The climate crisis demands a “new environmentalism,” and such a thing does seem to be emerging.  It’s final shape is unknowable, but one thing is certain – the environmentalism that we need will only exist when its solutions and strategies stand up to its own analyses.  The problem is that this requires us to take our “overwhelmingly bleak” analyses straight, rather than soft-pedaling them so that our “inadequate solutions” might look good.  Pessimism, after all, is closely related to realism.  It cannot just be wished away.

Soft-pedaling, alas, has long been standard practice, on both the scientific and the political sides of the climate movement.  Examples abound, but the best would have to be the IPCC itself, the U.N’s Intergovernmental Panel on Climate Change.  The world’s premier climate-science clearinghouse, the IPCC is often attacked from the right, and has developed a shy and reticent culture.  Even more importantly, though, and far more rarely noted, is that the IPCC is conservative by definition and by design.[12]  It almost has to be conservative to do its job, which is to herd the planet’s decision makers towards scientific realism.  The wrinkle is that, at this point, this isn’t even close to being good enough, not at least in the larger scheme.  At this point, we need strategic realism as well as baseline scientific realism, and it demands a brutal honesty in which underlying scientific and political truths are clearly drawn and publicly expressed.
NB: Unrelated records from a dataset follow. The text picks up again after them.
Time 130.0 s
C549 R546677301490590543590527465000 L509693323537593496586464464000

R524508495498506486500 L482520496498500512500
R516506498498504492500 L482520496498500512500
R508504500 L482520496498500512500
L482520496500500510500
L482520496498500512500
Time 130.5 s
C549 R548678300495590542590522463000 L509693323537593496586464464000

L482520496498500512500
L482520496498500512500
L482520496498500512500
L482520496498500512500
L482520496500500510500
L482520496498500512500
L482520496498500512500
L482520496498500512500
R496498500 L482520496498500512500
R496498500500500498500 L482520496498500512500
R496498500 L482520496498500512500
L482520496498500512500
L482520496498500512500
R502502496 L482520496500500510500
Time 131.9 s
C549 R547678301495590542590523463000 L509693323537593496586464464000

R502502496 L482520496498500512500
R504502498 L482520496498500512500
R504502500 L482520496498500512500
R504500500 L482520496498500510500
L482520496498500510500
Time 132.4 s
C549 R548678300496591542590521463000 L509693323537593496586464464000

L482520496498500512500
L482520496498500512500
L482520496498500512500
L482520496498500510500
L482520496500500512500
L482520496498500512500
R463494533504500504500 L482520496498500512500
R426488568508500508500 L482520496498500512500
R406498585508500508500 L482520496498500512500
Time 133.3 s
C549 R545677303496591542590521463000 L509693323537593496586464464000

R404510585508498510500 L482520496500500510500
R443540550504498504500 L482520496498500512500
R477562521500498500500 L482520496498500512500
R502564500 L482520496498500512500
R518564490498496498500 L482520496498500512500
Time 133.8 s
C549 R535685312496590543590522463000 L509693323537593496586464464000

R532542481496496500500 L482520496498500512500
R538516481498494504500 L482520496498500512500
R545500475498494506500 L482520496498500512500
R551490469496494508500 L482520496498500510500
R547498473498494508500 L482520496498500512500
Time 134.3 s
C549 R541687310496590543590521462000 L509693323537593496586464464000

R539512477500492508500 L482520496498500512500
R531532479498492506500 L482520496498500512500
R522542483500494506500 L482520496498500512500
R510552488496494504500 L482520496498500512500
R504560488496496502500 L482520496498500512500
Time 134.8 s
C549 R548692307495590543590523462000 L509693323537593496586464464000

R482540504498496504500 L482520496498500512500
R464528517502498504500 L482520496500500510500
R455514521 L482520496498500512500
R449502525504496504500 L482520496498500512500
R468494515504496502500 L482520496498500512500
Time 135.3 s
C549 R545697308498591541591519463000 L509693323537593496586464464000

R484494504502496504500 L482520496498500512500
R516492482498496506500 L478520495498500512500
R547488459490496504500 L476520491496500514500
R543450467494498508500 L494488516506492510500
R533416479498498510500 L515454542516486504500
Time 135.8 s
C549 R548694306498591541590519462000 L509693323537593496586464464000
Yet when it comes to strategic realism, we balk.  The first impulse of the “messaging” experts is always to repeat their perennial caution that sharp portraits of the danger can be frightening, and disempowering, and thus lead to despair and passivity.  This is an excellent point, but it’s only the beginning of the truth, not the end.  The deeper problem is that the physical impacts of climate disruption – the destruction and the suffering – will continue to escalate.  “Superstorm Sandy” was bad, but the future will be much worse.  Moreover, the most severe suffering will be far away, and easy for the good citizens of the wealthy world to ignore.  Imagine, for example, a major failure of the Indian Monsoon, and a subsequent South Asian famine.  Imagine it against a drumbeat background in which food is becoming progressively more expensive.  Imagine the permanence of such droughts, and increasing evidence of tipping points on the horizon, and a world in which ever more scientists take it upon themselves to deliver desperate warnings.  The bottom line will not be the importance of communications strategies, but rather the manifest reality, no longer distant and abstract, and the certain knowledge that we are in deep trouble.  And this is where the dangers of soft-pedaling lie.  For as people come to see the scale of the danger, and then to look about for commensurate strategies and responses, the question will be if such strategies are available, and if they are known, and if they are plausible.  If they’re not, then we’ll all going, together, down the road “from aware to despair.”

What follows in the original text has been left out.